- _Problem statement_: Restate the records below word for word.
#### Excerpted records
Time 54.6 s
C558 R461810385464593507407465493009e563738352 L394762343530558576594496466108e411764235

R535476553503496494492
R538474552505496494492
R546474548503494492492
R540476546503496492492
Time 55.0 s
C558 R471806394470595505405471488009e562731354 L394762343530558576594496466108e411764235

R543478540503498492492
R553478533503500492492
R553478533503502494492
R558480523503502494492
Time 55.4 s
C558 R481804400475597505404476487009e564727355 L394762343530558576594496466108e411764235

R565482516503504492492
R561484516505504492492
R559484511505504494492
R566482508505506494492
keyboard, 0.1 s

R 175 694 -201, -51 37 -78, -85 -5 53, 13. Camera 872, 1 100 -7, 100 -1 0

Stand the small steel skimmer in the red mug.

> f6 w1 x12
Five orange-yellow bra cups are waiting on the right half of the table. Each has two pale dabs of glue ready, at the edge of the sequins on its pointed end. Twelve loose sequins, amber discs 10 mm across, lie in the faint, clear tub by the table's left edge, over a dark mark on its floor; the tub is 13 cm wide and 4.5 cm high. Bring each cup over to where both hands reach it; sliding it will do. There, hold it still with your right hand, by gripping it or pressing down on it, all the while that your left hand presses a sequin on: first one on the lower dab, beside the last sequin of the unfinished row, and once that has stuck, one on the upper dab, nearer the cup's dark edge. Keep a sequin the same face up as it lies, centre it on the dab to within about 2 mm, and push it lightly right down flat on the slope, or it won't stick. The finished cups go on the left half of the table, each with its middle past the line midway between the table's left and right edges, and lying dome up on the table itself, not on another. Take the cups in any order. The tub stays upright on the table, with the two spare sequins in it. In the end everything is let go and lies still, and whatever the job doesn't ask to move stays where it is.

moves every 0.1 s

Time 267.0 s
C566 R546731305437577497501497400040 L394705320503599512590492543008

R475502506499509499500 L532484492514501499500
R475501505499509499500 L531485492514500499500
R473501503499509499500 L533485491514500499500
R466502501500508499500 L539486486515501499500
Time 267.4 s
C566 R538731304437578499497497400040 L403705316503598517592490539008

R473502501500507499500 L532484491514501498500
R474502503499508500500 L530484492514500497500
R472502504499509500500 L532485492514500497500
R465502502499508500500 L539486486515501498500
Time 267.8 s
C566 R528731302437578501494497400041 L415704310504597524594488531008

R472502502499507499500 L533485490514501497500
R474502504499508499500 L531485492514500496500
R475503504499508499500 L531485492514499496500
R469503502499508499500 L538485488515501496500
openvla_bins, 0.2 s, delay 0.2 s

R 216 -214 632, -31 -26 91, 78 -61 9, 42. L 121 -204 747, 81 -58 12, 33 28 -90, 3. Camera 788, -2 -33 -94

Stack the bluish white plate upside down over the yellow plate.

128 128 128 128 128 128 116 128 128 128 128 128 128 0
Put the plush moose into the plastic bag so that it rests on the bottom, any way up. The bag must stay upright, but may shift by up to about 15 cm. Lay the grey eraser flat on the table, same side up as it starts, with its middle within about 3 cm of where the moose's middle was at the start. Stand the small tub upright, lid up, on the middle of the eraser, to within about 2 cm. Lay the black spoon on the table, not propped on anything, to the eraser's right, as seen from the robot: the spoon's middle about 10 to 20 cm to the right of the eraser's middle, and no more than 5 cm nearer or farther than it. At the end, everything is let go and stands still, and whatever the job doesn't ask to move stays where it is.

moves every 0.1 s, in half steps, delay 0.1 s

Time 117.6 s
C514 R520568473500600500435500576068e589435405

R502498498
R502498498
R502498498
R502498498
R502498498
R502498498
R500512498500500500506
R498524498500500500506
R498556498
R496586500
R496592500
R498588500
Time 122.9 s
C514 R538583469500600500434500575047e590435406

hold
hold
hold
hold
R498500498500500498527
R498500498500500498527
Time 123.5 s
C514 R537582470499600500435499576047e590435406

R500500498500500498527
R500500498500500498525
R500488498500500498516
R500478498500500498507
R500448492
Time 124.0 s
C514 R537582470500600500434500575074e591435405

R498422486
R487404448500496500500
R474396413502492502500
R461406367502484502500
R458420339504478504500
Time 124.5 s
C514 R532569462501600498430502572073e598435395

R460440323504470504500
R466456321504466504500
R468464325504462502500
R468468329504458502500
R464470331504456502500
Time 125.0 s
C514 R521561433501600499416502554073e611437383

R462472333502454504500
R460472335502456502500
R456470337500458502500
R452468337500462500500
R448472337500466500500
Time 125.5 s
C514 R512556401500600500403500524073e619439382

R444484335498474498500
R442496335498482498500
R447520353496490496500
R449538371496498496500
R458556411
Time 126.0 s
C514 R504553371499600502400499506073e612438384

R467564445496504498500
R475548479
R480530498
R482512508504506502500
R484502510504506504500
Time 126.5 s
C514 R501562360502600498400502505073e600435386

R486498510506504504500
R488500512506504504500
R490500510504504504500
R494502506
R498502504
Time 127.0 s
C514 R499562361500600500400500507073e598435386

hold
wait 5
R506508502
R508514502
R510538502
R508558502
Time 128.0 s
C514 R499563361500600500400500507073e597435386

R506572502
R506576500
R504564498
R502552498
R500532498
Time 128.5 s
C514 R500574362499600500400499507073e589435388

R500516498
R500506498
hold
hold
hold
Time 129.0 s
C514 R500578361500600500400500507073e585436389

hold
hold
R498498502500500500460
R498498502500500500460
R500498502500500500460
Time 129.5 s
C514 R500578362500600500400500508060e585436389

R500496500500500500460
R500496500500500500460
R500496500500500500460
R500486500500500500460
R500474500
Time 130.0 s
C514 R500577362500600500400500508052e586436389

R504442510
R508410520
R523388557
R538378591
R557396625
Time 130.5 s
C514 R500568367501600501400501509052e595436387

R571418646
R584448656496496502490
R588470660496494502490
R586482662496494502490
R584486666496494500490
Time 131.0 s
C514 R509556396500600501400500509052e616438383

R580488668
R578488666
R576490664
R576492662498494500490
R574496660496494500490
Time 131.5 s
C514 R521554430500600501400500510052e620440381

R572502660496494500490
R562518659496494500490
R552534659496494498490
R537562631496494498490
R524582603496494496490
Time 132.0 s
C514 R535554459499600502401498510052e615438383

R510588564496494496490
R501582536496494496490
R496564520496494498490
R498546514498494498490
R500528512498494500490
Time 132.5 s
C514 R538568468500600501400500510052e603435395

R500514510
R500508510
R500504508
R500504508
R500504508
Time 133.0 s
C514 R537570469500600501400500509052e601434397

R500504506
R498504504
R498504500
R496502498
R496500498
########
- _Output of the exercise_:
Time 54.6 s
C558 R461810385464593507407465493009e563738352 L394762343530558576594496466108e411764235

R535476553503496494492
R538474552505496494492
R546474548503494492492
R540476546503496492492
Time 55.0 s
C558 R471806394470595505405471488009e562731354 L394762343530558576594496466108e411764235

R543478540503498492492
R553478533503500492492
R553478533503502494492
R558480523503502494492
Time 55.4 s
C558 R481804400475597505404476487009e564727355 L394762343530558576594496466108e411764235

R565482516503504492492
R561484516505504492492
R559484511505504494492
R566482508505506494492
keyboard, 0.1 s

R 175 694 -201, -51 37 -78, -85 -5 53, 13. Camera 872, 1 100 -7, 100 -1 0

Stand the small steel skimmer in the red mug.

> f6 w1 x12
Five orange-yellow bra cups are waiting on the right half of the table. Each has two pale dabs of glue ready, at the edge of the sequins on its pointed end. Twelve loose sequins, amber discs 10 mm across, lie in the faint, clear tub by the table's left edge, over a dark mark on its floor; the tub is 13 cm wide and 4.5 cm high. Bring each cup over to where both hands reach it; sliding it will do. There, hold it still with your right hand, by gripping it or pressing down on it, all the while that your left hand presses a sequin on: first one on the lower dab, beside the last sequin of the unfinished row, and once that has stuck, one on the upper dab, nearer the cup's dark edge. Keep a sequin the same face up as it lies, centre it on the dab to within about 2 mm, and push it lightly right down flat on the slope, or it won't stick. The finished cups go on the left half of the table, each with its middle past the line midway between the table's left and right edges, and lying dome up on the table itself, not on another. Take the cups in any order. The tub stays upright on the table, with the two spare sequins in it. In the end everything is let go and lies still, and whatever the job doesn't ask to move stays where it is.

moves every 0.1 s

Time 267.0 s
C566 R546731305437577497501497400040 L394705320503599512590492543008

R475502506499509499500 L532484492514501499500
R475501505499509499500 L531485492514500499500
R473501503499509499500 L533485491514500499500
R466502501500508499500 L539486486515501499500
Time 267.4 s
C566 R538731304437578499497497400040 L403705316503598517592490539008

R473502501500507499500 L532484491514501498500
R474502503499508500500 L530484492514500497500
R472502504499509500500 L532485492514500497500
R465502502499508500500 L539486486515501498500
Time 267.8 s
C566 R528731302437578501494497400041 L415704310504597524594488531008

R472502502499507499500 L533485490514501497500
R474502504499508499500 L531485492514500496500
R475503504499508499500 L531485492514499496500
R469503502499508499500 L538485488515501496500
openvla_bins, 0.2 s, delay 0.2 s

R 216 -214 632, -31 -26 91, 78 -61 9, 42. L 121 -204 747, 81 -58 12, 33 28 -90, 3. Camera 788, -2 -33 -94

Stack the bluish white plate upside down over the yellow plate.

128 128 128 128 128 128 116 128 128 128 128 128 128 0
Put the plush moose into the plastic bag so that it rests on the bottom, any way up. The bag must stay upright, but may shift by up to about 15 cm. Lay the grey eraser flat on the table, same side up as it starts, with its middle within about 3 cm of where the moose's middle was at the start. Stand the small tub upright, lid up, on the middle of the eraser, to within about 2 cm. Lay the black spoon on the table, not propped on anything, to the eraser's right, as seen from the robot: the spoon's middle about 10 to 20 cm to the right of the eraser's middle, and no more than 5 cm nearer or farther than it. At the end, everything is let go and stands still, and whatever the job doesn't ask to move stays where it is.

moves every 0.1 s, in half steps, delay 0.1 s

Time 117.6 s
C514 R520568473500600500435500576068e589435405

R502498498
R502498498
R502498498
R502498498
R502498498
R502498498
R500512498500500500506
R498524498500500500506
R498556498
R496586500
R496592500
R498588500
Time 122.9 s
C514 R538583469500600500434500575047e590435406

hold
hold
hold
hold
R498500498500500498527
R498500498500500498527
Time 123.5 s
C514 R537582470499600500435499576047e590435406

R500500498500500498527
R500500498500500498525
R500488498500500498516
R500478498500500498507
R500448492
Time 124.0 s
C514 R537582470500600500434500575074e591435405

R498422486
R487404448500496500500
R474396413502492502500
R461406367502484502500
R458420339504478504500
Time 124.5 s
C514 R532569462501600498430502572073e598435395

R460440323504470504500
R466456321504466504500
R468464325504462502500
R468468329504458502500
R464470331504456502500
Time 125.0 s
C514 R521561433501600499416502554073e611437383

R462472333502454504500
R460472335502456502500
R456470337500458502500
R452468337500462500500
R448472337500466500500
Time 125.5 s
C514 R512556401500600500403500524073e619439382

R444484335498474498500
R442496335498482498500
R447520353496490496500
R449538371496498496500
R458556411
Time 126.0 s
C514 R504553371499600502400499506073e612438384

R467564445496504498500
R475548479
R480530498
R482512508504506502500
R484502510504506504500
Time 126.5 s
C514 R501562360502600498400502505073e600435386

R486498510506504504500
R488500512506504504500
R490500510504504504500
R494502506
R498502504
Time 127.0 s
C514 R499562361500600500400500507073e598435386

hold
wait 5
R506508502
R508514502
R510538502
R508558502
Time 128.0 s
C514 R499563361500600500400500507073e597435386

R506572502
R506576500
R504564498
R502552498
R500532498
Time 128.5 s
C514 R500574362499600500400499507073e589435388

R500516498
R500506498
hold
hold
hold
Time 129.0 s
C514 R500578361500600500400500507073e585436389

hold
hold
R498498502500500500460
R498498502500500500460
R500498502500500500460
Time 129.5 s
C514 R500578362500600500400500508060e585436389

R500496500500500500460
R500496500500500500460
R500496500500500500460
R500486500500500500460
R500474500
Time 130.0 s
C514 R500577362500600500400500508052e586436389

R504442510
R508410520
R523388557
R538378591
R557396625
Time 130.5 s
C514 R500568367501600501400501509052e595436387

R571418646
R584448656496496502490
R588470660496494502490
R586482662496494502490
R584486666496494500490
Time 131.0 s
C514 R509556396500600501400500509052e616438383

R580488668
R578488666
R576490664
R576492662498494500490
R574496660496494500490
Time 131.5 s
C514 R521554430500600501400500510052e620440381

R572502660496494500490
R562518659496494500490
R552534659496494498490
R537562631496494498490
R524582603496494496490
Time 132.0 s
C514 R535554459499600502401498510052e615438383

R510588564496494496490
R501582536496494496490
R496564520496494498490
R498546514498494498490
R500528512498494500490
Time 132.5 s
C514 R538568468500600501400500510052e603435395

R500514510
R500508510
R500504508
R500504508
R500504508
Time 133.0 s
C514 R537570469500600501400500509052e601434397

R500504506
R498504504
R498504500
R496502498
R496500498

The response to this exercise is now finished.